Il 19 aprile 2004, durante un’intervista ad un giornale pachistano, il Mullah Mohammed Omar dichiarò: “Io non volevo distruggere i Buddha di Bamiyan. In realtà alcuni stranieri vennero da me e dissero che loro avrebbero voluto restaurare le statue che erano state lievemente danneggiate a causa delle piogge. Questo mi scandalizzò. Pensai “questa gente insensibile non ha riguardo delle migliaia di essere umani che muoiono di fame, ma sono così preoccupati per oggetti inanimati come i Buddha”. Questo era estremamente deplorevole, e questa è la ragione per cui ne ho ordinato la distruzione. Fossero venuti per ragioni umanitarie, non ne avrei mai ordinato la distruzione”.

Il governo dei Talebani decretò che le statue, che erano sopravvissute intatte per più di 1500 anni, erano idolatre e contrarie all’Islam. Durante la distruzione, il ministro dell’Informazione Qudratullah Jamal disse che “questo lavoro non è così semplice come la gente può pensare. Non si possono tirar giù le statue bombardandole perché entrambe sono incise e solidamente attaccate alla montagna”. I due Buddha vennero demoliti a colpi di dinamite e cannone dopo quasi un mese di intensi bombardamenti.

[modifica] Ricostruzione

[modifica] L’impegno per la ricostruzione

Benché le statue dei due Buddha siano state quasi completamente distrutte, i loro profili e alcune loro fattezze sono tuttora riconoscibili nelle cavità. È possibile per i visitatori esplorare le caverne dei monaci e i passaggi che le uniscono. Come parte dello sforzo internazionale per ricostruire l’Afghanistan dopo la guerra contro i Talebani, il governo del Giappone e alcune altre organizzazioni (tra cui l’Afghanistan Institute di Bubendorf in Svizzera e l’ETH di Zurigo) si sono impegnate nella ricostruzione delle due grandi statue di Buddha.
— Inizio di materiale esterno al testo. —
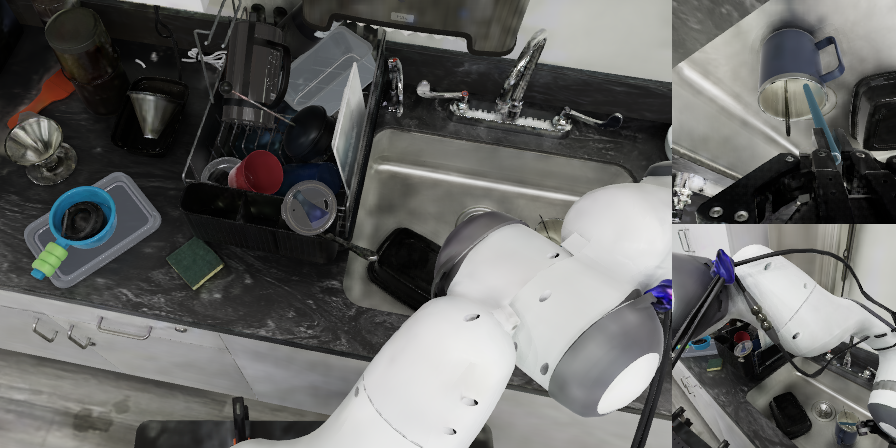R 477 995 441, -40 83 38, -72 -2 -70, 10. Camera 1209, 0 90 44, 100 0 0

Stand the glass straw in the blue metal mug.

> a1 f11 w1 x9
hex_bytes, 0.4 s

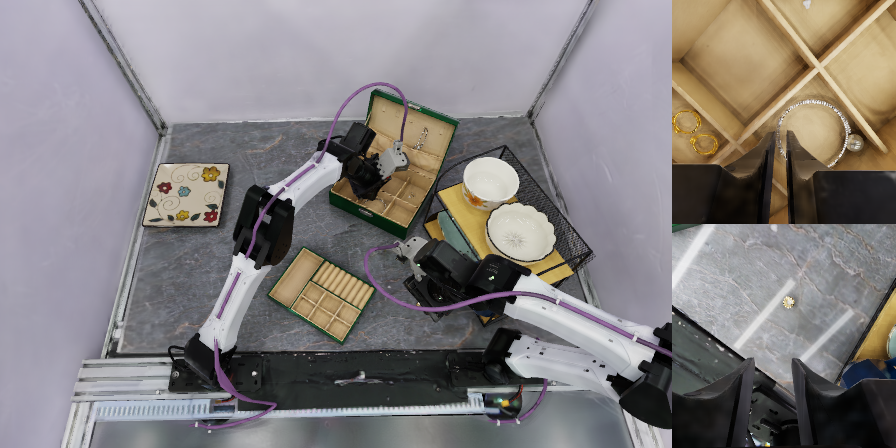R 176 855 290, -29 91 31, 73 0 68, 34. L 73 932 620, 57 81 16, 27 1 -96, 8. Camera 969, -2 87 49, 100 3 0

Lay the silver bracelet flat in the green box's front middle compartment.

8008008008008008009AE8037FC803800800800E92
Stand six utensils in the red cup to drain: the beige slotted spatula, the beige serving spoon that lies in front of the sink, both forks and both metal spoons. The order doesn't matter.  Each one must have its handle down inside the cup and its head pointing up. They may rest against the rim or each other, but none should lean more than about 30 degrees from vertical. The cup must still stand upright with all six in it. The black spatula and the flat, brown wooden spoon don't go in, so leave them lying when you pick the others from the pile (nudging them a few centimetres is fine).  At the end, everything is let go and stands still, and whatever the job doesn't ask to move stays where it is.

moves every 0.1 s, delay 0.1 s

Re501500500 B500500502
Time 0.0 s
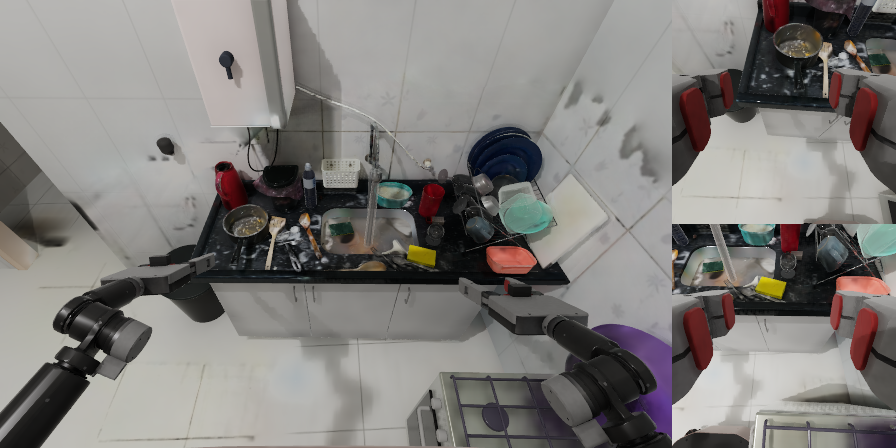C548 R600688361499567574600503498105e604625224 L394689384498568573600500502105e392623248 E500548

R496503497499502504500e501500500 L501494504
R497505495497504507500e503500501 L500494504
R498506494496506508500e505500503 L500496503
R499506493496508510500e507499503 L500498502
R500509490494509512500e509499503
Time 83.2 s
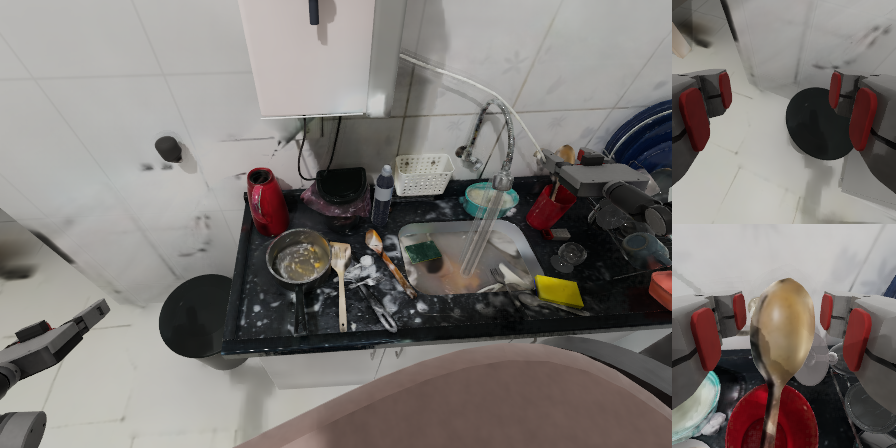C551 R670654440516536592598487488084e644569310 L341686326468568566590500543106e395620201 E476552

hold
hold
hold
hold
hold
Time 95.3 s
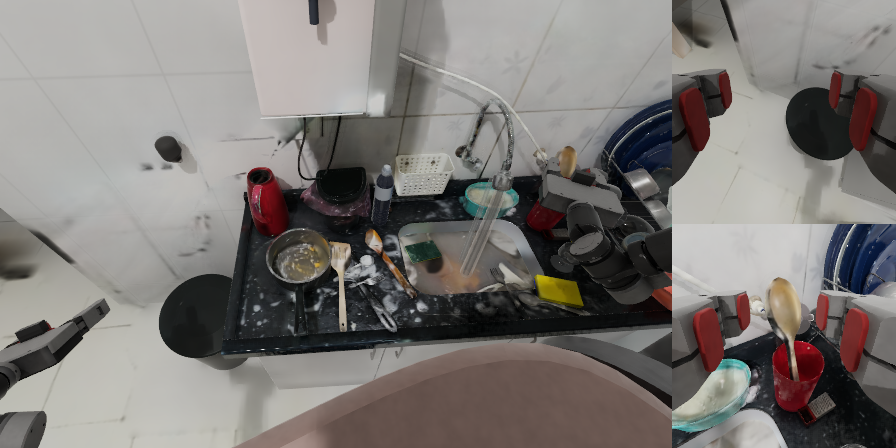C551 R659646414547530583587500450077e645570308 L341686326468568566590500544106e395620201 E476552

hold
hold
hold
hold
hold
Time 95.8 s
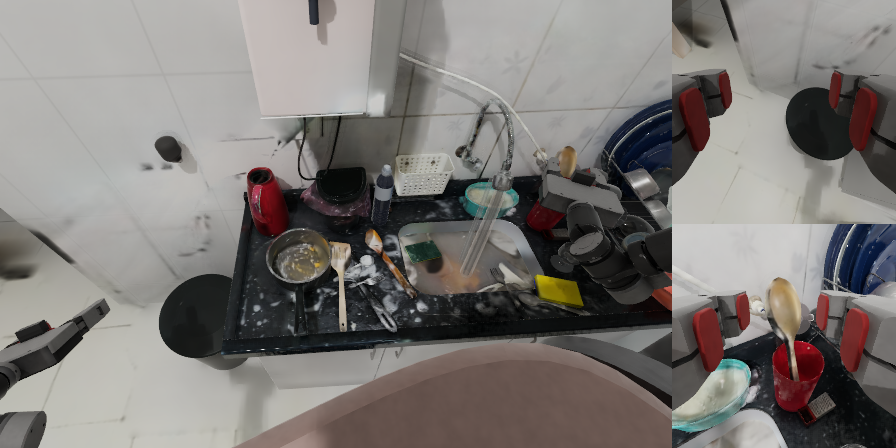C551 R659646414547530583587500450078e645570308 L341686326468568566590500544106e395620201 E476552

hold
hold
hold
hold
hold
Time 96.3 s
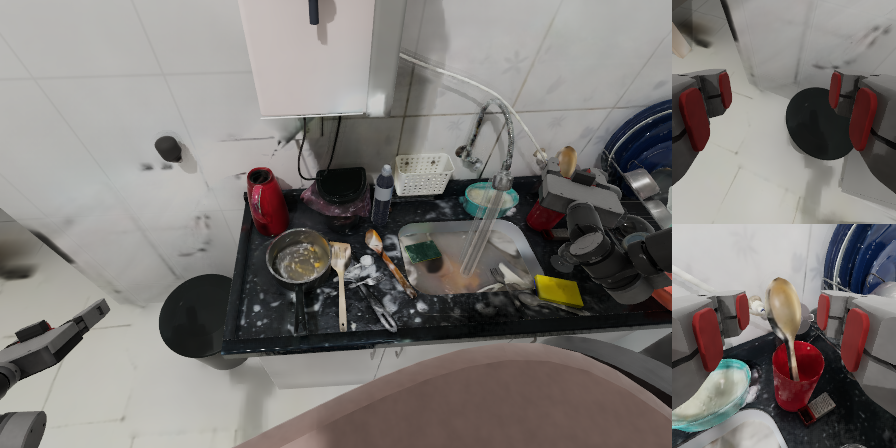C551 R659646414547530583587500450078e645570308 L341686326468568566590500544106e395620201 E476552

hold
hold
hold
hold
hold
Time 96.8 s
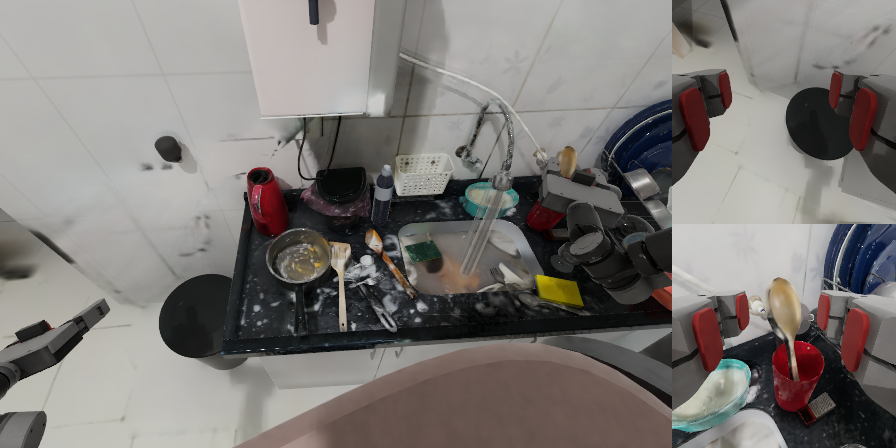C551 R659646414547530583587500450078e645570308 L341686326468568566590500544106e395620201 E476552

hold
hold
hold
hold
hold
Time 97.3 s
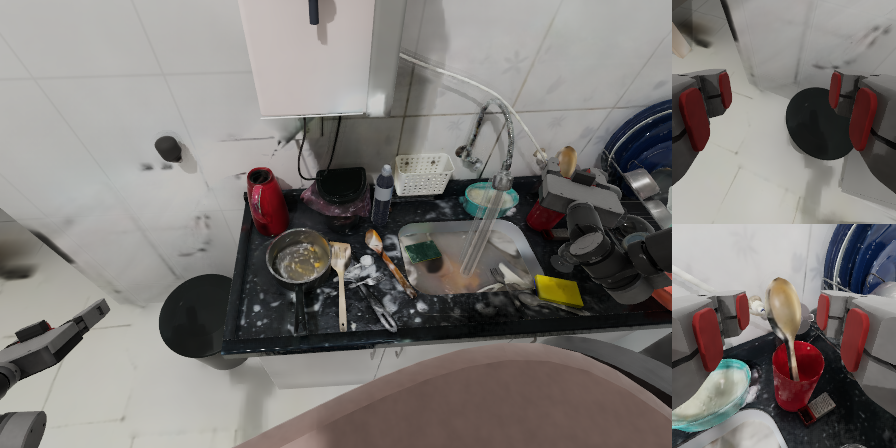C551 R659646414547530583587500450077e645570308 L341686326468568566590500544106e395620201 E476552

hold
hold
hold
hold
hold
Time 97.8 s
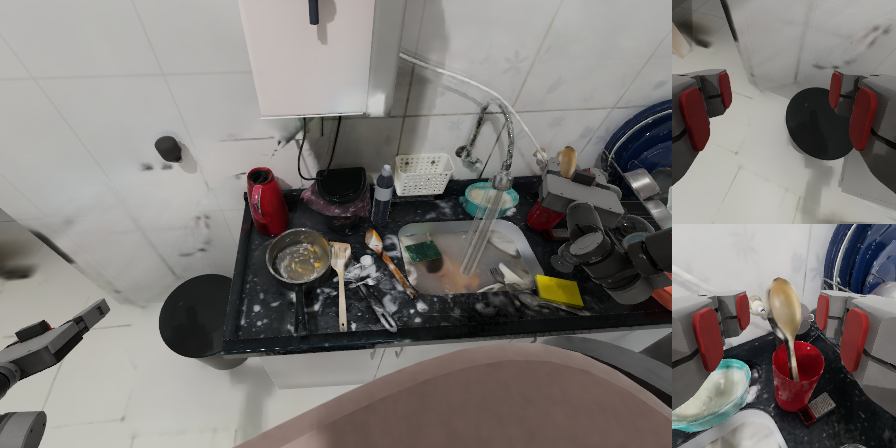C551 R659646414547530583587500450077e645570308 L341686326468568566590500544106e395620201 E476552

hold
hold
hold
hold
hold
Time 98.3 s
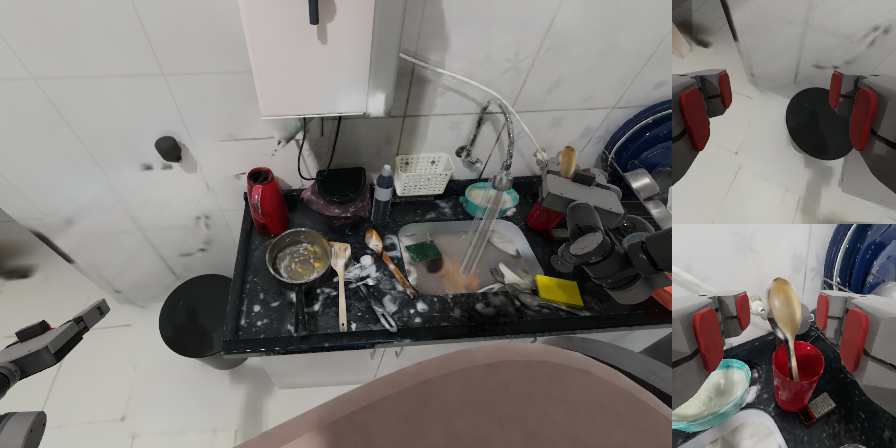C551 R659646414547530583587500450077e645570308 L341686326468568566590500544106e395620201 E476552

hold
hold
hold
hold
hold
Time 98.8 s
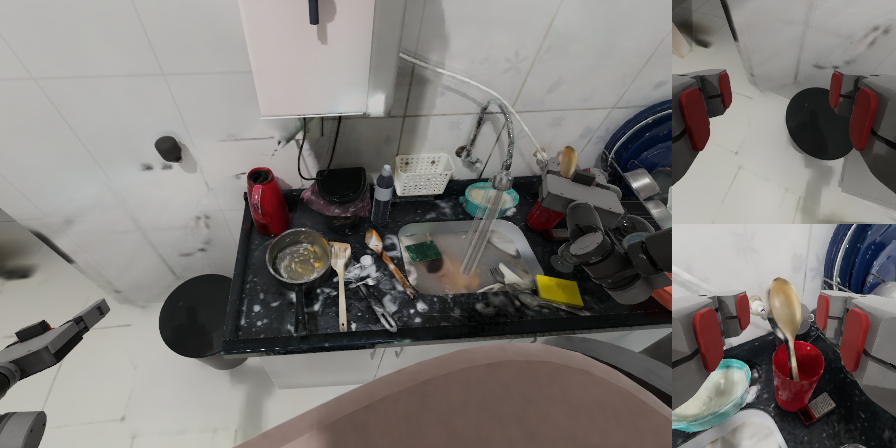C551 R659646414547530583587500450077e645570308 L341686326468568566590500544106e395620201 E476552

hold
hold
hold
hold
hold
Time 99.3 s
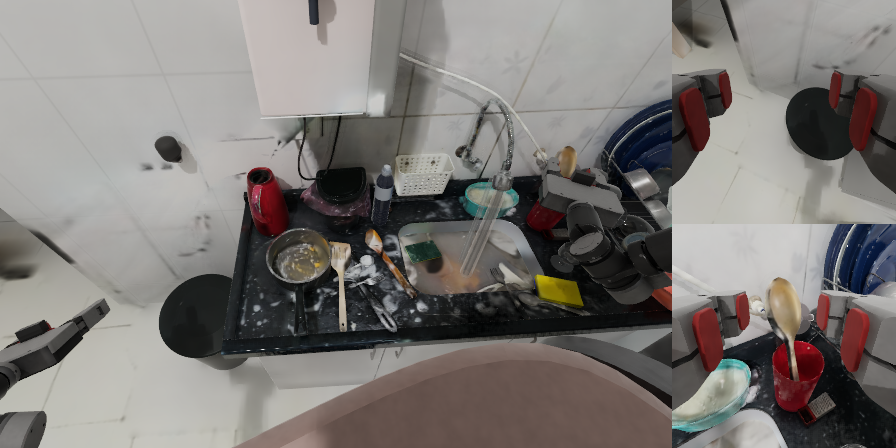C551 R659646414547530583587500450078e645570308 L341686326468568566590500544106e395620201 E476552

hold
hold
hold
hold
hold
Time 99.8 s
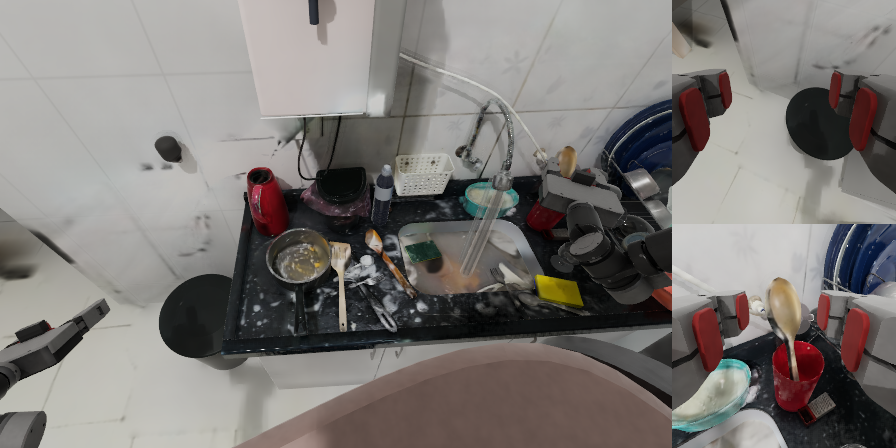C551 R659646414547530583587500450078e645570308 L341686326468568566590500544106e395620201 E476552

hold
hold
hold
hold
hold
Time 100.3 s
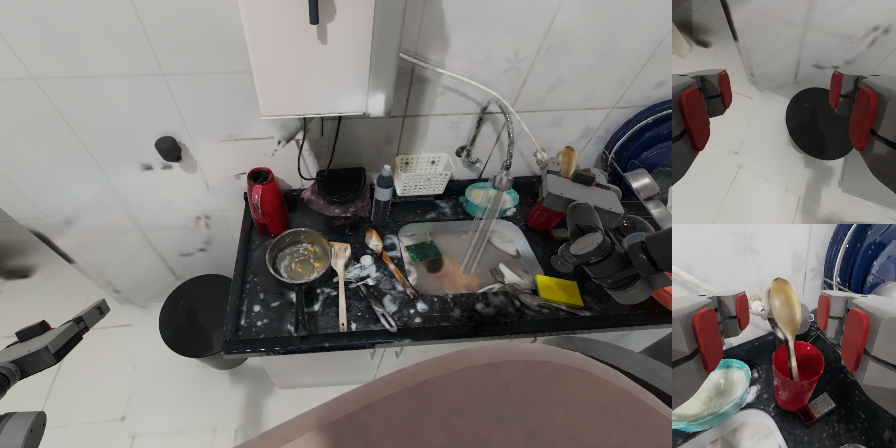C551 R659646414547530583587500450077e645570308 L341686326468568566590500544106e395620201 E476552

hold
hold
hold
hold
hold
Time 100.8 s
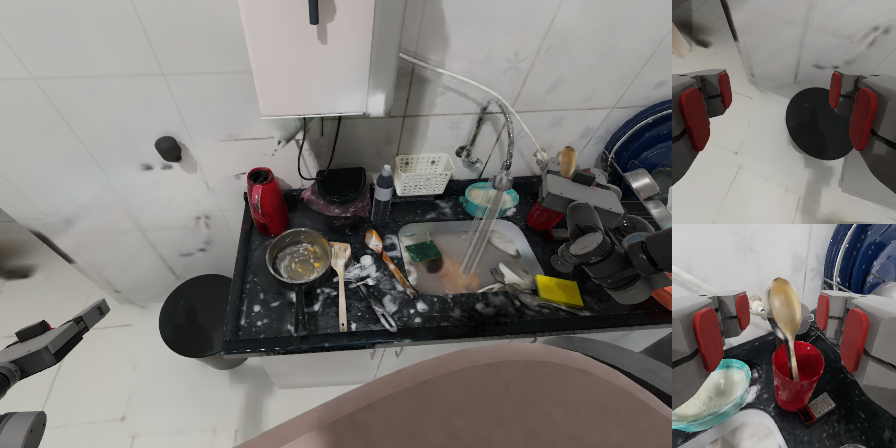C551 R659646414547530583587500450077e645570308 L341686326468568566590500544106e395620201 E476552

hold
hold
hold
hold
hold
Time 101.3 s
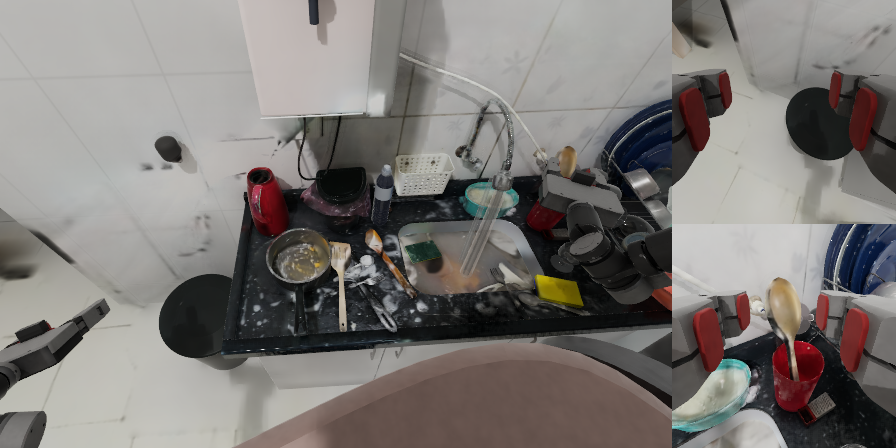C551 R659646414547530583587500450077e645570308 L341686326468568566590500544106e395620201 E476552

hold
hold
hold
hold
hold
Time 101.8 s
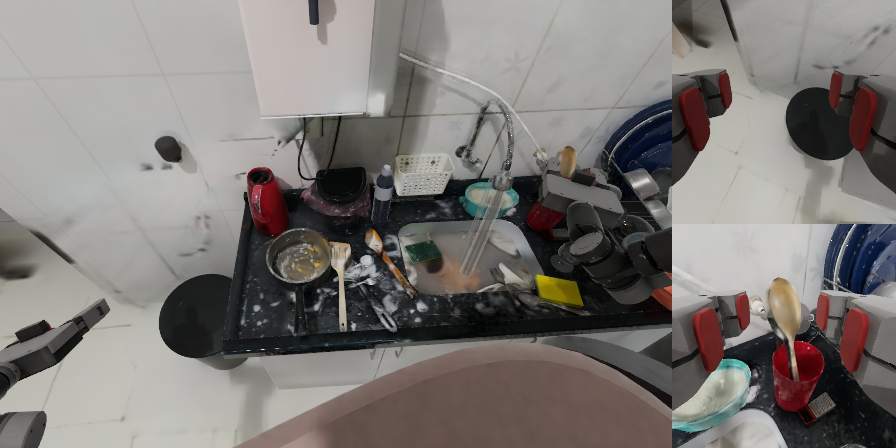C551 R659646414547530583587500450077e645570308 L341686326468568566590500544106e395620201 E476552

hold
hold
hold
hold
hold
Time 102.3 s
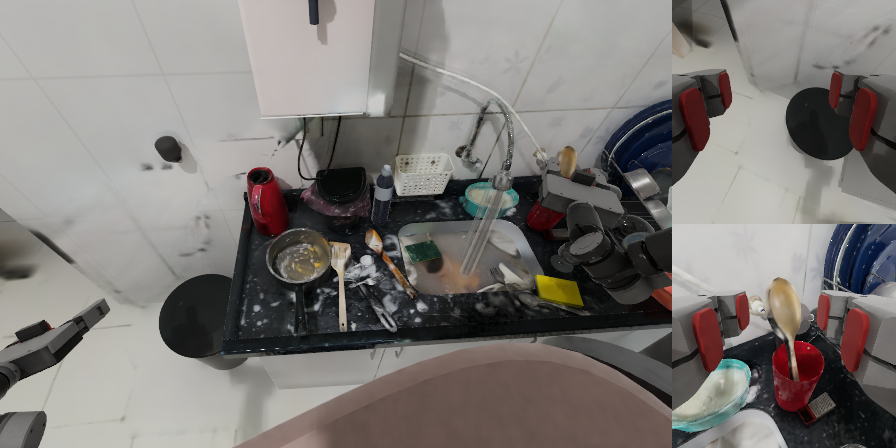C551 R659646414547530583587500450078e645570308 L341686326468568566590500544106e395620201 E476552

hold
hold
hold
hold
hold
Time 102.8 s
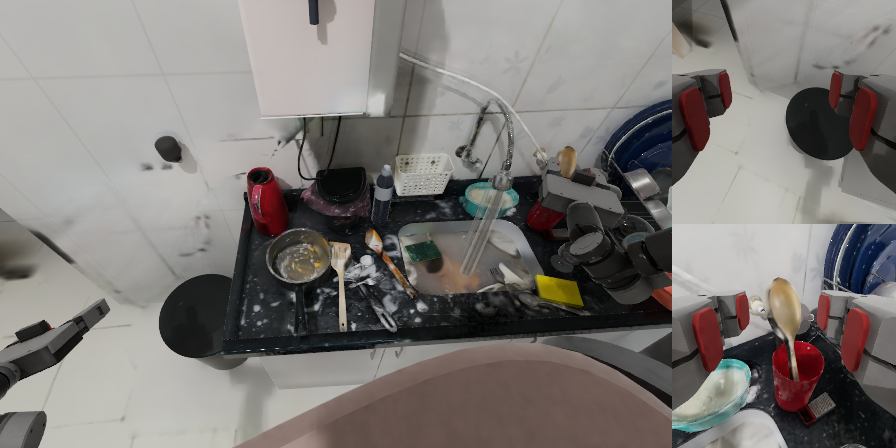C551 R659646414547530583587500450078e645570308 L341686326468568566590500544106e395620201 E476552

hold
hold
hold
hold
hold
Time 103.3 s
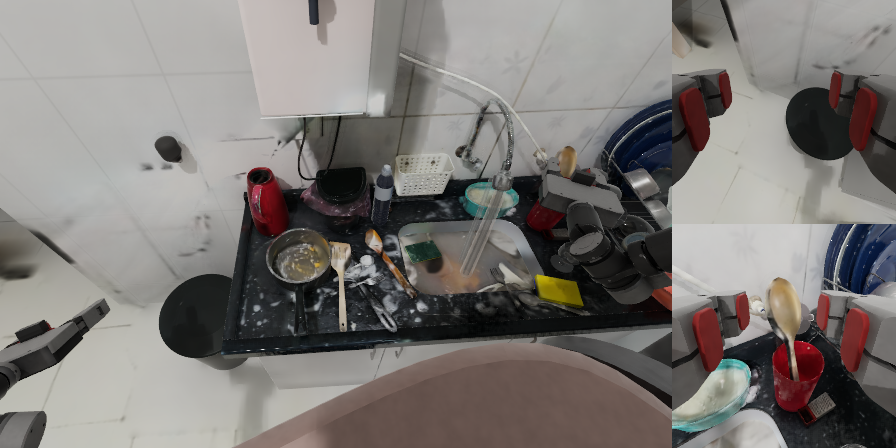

Tuttavia il restauro del sito non è stato considerato prioritario dall'UNESCO e probabilmente i Buddha non saranno mai ricostruiti. Gli sforzi porteranno attualmente solo in due direzioni: consolidamento della roccia e delle nicchie che hanno sofferto per il bombardamento e la ricerca del terzo Buddha, un Buddha coricato in parinirvāna, di cui Xuanzang fa una descrizione e che dovrebbe essere nella vallata.

Il governo afgano ha chiesto all’artista giapponese Hiro Yamagata di ricreare i Buddha di Bamiyan usando 14 raggi laser che proiettino le immagini delle statue nelle nicchie in cui erano stati scolpiti. I laser saranno alimentati tramite energia solare ed eolica. Se approvato dall’UNESCO il progetto, del costo di 9 milioni di dollari, in teoria avrebbe dovuto essere completato entro il 2007 ma, a tutt'oggi, non si hanno notizie in merito.

[modifica] Documentari

Nel mese di marzo 2006 il regista svizzero Christian Frei ha realizzato un documentario di 95 minuti, intitolato “I Buddha giganti", che parla delle statue, della decisione dei Talebani di distruggerle e delle reazioni internazionali.